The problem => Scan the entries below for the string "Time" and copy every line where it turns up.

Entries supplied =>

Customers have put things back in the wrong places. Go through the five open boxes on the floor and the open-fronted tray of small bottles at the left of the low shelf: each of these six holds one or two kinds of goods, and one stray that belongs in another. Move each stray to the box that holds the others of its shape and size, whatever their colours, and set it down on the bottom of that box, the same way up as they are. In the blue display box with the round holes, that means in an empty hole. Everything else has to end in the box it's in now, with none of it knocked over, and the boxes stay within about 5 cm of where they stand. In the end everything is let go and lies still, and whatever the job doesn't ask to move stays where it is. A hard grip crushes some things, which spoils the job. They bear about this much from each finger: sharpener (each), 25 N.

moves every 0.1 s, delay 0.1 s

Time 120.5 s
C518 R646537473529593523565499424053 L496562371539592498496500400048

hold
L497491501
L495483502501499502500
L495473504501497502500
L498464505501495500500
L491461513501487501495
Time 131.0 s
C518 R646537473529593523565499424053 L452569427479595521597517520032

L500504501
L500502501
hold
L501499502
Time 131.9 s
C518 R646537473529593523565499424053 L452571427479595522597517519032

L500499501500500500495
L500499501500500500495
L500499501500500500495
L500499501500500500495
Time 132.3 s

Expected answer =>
Time 120.5 s
Time 131.0 s
Time 131.9 s
Time 132.3 s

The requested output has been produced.